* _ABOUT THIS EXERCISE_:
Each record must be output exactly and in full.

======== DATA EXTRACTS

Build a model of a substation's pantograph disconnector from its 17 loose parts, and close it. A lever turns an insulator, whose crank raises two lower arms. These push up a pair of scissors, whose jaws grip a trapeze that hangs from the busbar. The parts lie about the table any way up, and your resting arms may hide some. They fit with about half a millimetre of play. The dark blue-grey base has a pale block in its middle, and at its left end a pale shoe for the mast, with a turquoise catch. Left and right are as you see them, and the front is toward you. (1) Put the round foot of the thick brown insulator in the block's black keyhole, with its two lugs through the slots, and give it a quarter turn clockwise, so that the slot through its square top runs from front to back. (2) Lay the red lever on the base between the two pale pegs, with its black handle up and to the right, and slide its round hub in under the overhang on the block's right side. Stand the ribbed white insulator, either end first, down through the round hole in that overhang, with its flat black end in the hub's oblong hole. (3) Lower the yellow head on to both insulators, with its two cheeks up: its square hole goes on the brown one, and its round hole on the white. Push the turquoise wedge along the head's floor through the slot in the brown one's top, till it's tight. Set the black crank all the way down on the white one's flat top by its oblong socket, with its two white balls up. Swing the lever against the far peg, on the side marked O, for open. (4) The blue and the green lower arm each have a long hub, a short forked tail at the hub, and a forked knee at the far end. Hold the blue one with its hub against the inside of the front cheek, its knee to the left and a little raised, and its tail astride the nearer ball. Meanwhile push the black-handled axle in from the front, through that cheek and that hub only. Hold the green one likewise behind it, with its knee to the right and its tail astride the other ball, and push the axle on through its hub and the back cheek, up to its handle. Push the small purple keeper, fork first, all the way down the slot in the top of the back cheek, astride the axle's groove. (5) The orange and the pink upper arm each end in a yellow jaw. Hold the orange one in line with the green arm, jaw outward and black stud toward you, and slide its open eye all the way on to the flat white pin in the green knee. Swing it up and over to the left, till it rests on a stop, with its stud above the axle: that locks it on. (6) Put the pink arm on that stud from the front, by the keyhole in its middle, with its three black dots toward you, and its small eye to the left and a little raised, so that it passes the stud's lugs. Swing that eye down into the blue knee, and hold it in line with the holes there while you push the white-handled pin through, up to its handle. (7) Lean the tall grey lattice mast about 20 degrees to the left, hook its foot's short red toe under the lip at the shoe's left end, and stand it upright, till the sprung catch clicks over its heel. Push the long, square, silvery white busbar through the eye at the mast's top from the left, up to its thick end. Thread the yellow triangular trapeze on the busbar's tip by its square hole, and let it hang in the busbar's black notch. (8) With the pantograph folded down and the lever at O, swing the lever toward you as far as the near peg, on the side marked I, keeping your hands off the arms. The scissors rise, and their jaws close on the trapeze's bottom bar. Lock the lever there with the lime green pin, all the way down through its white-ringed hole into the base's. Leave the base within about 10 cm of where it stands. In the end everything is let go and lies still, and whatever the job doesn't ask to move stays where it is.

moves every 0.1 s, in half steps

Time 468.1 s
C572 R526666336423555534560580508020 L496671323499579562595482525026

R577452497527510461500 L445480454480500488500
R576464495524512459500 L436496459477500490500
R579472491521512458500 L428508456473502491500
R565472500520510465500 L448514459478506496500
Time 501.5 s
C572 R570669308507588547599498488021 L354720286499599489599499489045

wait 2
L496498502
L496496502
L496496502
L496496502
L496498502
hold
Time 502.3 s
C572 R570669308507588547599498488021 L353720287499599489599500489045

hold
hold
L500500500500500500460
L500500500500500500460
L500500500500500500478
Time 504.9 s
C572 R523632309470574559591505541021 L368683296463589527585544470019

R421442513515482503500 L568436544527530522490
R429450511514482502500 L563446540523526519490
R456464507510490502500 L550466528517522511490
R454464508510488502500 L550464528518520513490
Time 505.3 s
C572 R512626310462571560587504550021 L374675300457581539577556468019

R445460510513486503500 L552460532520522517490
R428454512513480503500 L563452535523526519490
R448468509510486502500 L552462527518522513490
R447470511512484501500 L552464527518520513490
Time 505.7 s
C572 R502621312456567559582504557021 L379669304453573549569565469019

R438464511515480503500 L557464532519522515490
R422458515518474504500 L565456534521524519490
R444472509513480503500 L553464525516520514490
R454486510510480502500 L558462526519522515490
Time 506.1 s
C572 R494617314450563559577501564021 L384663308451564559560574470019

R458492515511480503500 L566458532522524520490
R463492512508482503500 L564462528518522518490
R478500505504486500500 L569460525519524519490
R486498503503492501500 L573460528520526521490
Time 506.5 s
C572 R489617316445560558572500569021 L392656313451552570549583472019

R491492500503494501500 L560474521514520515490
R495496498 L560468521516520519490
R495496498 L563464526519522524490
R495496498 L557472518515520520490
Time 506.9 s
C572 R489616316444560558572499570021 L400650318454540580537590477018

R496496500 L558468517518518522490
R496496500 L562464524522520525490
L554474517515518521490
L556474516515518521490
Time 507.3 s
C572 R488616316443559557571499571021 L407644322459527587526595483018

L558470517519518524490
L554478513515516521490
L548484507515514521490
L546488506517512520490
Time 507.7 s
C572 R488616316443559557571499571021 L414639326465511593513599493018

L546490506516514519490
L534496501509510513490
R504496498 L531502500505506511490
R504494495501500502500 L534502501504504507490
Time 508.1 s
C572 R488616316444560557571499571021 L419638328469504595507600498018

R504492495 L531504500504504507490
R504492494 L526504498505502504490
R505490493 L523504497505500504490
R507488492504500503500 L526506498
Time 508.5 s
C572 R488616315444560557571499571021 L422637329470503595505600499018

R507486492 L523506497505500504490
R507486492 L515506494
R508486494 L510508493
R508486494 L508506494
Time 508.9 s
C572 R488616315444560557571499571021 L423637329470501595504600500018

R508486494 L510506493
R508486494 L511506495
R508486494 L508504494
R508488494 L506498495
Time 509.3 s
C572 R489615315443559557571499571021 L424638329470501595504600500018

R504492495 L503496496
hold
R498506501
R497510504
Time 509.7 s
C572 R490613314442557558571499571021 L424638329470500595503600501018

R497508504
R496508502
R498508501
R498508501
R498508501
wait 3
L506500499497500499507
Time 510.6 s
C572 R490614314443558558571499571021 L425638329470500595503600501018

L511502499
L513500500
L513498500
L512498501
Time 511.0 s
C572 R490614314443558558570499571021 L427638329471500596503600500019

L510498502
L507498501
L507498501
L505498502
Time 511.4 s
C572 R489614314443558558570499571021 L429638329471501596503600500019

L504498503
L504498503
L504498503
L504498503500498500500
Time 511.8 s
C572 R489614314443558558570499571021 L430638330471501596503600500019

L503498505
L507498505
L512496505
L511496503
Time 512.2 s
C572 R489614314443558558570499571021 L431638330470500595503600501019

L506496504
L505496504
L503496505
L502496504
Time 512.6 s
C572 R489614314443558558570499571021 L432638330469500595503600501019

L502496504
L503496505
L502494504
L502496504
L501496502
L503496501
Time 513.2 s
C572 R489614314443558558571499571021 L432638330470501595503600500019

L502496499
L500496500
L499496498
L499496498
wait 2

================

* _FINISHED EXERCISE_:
Build a model of a substation's pantograph disconnector from its 17 loose parts, and close it. A lever turns an insulator, whose crank raises two lower arms. These push up a pair of scissors, whose jaws grip a trapeze that hangs from the busbar. The parts lie about the table any way up, and your resting arms may hide some. They fit with about half a millimetre of play. The dark blue-grey base has a pale block in its middle, and at its left end a pale shoe for the mast, with a turquoise catch. Left and right are as you see them, and the front is toward you. (1) Put the round foot of the thick brown insulator in the block's black keyhole, with its two lugs through the slots, and give it a quarter turn clockwise, so that the slot through its square top runs from front to back. (2) Lay the red lever on the base between the two pale pegs, with its black handle up and to the right, and slide its round hub in under the overhang on the block's right side. Stand the ribbed white insulator, either end first, down through the round hole in that overhang, with its flat black end in the hub's oblong hole. (3) Lower the yellow head on to both insulators, with its two cheeks up: its square hole goes on the brown one, and its round hole on the white. Push the turquoise wedge along the head's floor through the slot in the brown one's top, till it's tight. Set the black crank all the way down on the white one's flat top by its oblong socket, with its two white balls up. Swing the lever against the far peg, on the side marked O, for open. (4) The blue and the green lower arm each have a long hub, a short forked tail at the hub, and a forked knee at the far end. Hold the blue one with its hub against the inside of the front cheek, its knee to the left and a little raised, and its tail astride the nearer ball. Meanwhile push the black-handled axle in from the front, through that cheek and that hub only. Hold the green one likewise behind it, with its knee to the right and its tail astride the other ball, and push the axle on through its hub and the back cheek, up to its handle. Push the small purple keeper, fork first, all the way down the slot in the top of the back cheek, astride the axle's groove. (5) The orange and the pink upper arm each end in a yellow jaw. Hold the orange one in line with the green arm, jaw outward and black stud toward you, and slide its open eye all the way on to the flat white pin in the green knee. Swing it up and over to the left, till it rests on a stop, with its stud above the axle: that locks it on. (6) Put the pink arm on that stud from the front, by the keyhole in its middle, with its three black dots toward you, and its small eye to the left and a little raised, so that it passes the stud's lugs. Swing that eye down into the blue knee, and hold it in line with the holes there while you push the white-handled pin through, up to its handle. (7) Lean the tall grey lattice mast about 20 degrees to the left, hook its foot's short red toe under the lip at the shoe's left end, and stand it upright, till the sprung catch clicks over its heel. Push the long, square, silvery white busbar through the eye at the mast's top from the left, up to its thick end. Thread the yellow triangular trapeze on the busbar's tip by its square hole, and let it hang in the busbar's black notch. (8) With the pantograph folded down and the lever at O, swing the lever toward you as far as the near peg, on the side marked I, keeping your hands off the arms. The scissors rise, and their jaws close on the trapeze's bottom bar. Lock the lever there with the lime green pin, all the way down through its white-ringed hole into the base's. Leave the base within about 10 cm of where it stands. In the end everything is let go and lies still, and whatever the job doesn't ask to move stays where it is.

moves every 0.1 s, in half steps

Time 468.1 s
C572 R526666336423555534560580508020 L496671323499579562595482525026

R577452497527510461500 L445480454480500488500
R576464495524512459500 L436496459477500490500
R579472491521512458500 L428508456473502491500
R565472500520510465500 L448514459478506496500
Time 501.5 s
C572 R570669308507588547599498488021 L354720286499599489599499489045

wait 2
L496498502
L496496502
L496496502
L496496502
L496498502
hold
Time 502.3 s
C572 R570669308507588547599498488021 L353720287499599489599500489045

hold
hold
L500500500500500500460
L500500500500500500460
L500500500500500500478
Time 504.9 s
C572 R523632309470574559591505541021 L368683296463589527585544470019

R421442513515482503500 L568436544527530522490
R429450511514482502500 L563446540523526519490
R456464507510490502500 L550466528517522511490
R454464508510488502500 L550464528518520513490
Time 505.3 s
C572 R512626310462571560587504550021 L374675300457581539577556468019

R445460510513486503500 L552460532520522517490
R428454512513480503500 L563452535523526519490
R448468509510486502500 L552462527518522513490
R447470511512484501500 L552464527518520513490
Time 505.7 s
C572 R502621312456567559582504557021 L379669304453573549569565469019

R438464511515480503500 L557464532519522515490
R422458515518474504500 L565456534521524519490
R444472509513480503500 L553464525516520514490
R454486510510480502500 L558462526519522515490
Time 506.1 s
C572 R494617314450563559577501564021 L384663308451564559560574470019

R458492515511480503500 L566458532522524520490
R463492512508482503500 L564462528518522518490
R478500505504486500500 L569460525519524519490
R486498503503492501500 L573460528520526521490
Time 506.5 s
C572 R489617316445560558572500569021 L392656313451552570549583472019

R491492500503494501500 L560474521514520515490
R495496498 L560468521516520519490
R495496498 L563464526519522524490
R495496498 L557472518515520520490
Time 506.9 s
C572 R489616316444560558572499570021 L400650318454540580537590477018

R496496500 L558468517518518522490
R496496500 L562464524522520525490
L554474517515518521490
L556474516515518521490
Time 507.3 s
C572 R488616316443559557571499571021 L407644322459527587526595483018

L558470517519518524490
L554478513515516521490
L548484507515514521490
L546488506517512520490
Time 507.7 s
C572 R488616316443559557571499571021 L414639326465511593513599493018

L546490506516514519490
L534496501509510513490
R504496498 L531502500505506511490
R504494495501500502500 L534502501504504507490
Time 508.1 s
C572 R488616316444560557571499571021 L419638328469504595507600498018

R504492495 L531504500504504507490
R504492494 L526504498505502504490
R505490493 L523504497505500504490
R507488492504500503500 L526506498
Time 508.5 s
C572 R488616315444560557571499571021 L422637329470503595505600499018

R507486492 L523506497505500504490
R507486492 L515506494
R508486494 L510508493
R508486494 L508506494
Time 508.9 s
C572 R488616315444560557571499571021 L423637329470501595504600500018

R508486494 L510506493
R508486494 L511506495
R508486494 L508504494
R508488494 L506498495
Time 509.3 s
C572 R489615315443559557571499571021 L424638329470501595504600500018

R504492495 L503496496
hold
R498506501
R497510504
Time 509.7 s
C572 R490613314442557558571499571021 L424638329470500595503600501018

R497508504
R496508502
R498508501
R498508501
R498508501
wait 3
L506500499497500499507
Time 510.6 s
C572 R490614314443558558571499571021 L425638329470500595503600501018

L511502499
L513500500
L513498500
L512498501
Time 511.0 s
C572 R490614314443558558570499571021 L427638329471500596503600500019

L510498502
L507498501
L507498501
L505498502
Time 511.4 s
C572 R489614314443558558570499571021 L429638329471501596503600500019

L504498503
L504498503
L504498503
L504498503500498500500
Time 511.8 s
C572 R489614314443558558570499571021 L430638330471501596503600500019

L503498505
L507498505
L512496505
L511496503
Time 512.2 s
C572 R489614314443558558570499571021 L431638330470500595503600501019

L506496504
L505496504
L503496505
L502496504
Time 512.6 s
C572 R489614314443558558570499571021 L432638330469500595503600501019

L502496504
L503496505
L502494504
L502496504
L501496502
L503496501
Time 513.2 s
C572 R489614314443558558571499571021 L432638330470501595503600500019

L502496499
L500496500
L499496498
L499496498
wait 2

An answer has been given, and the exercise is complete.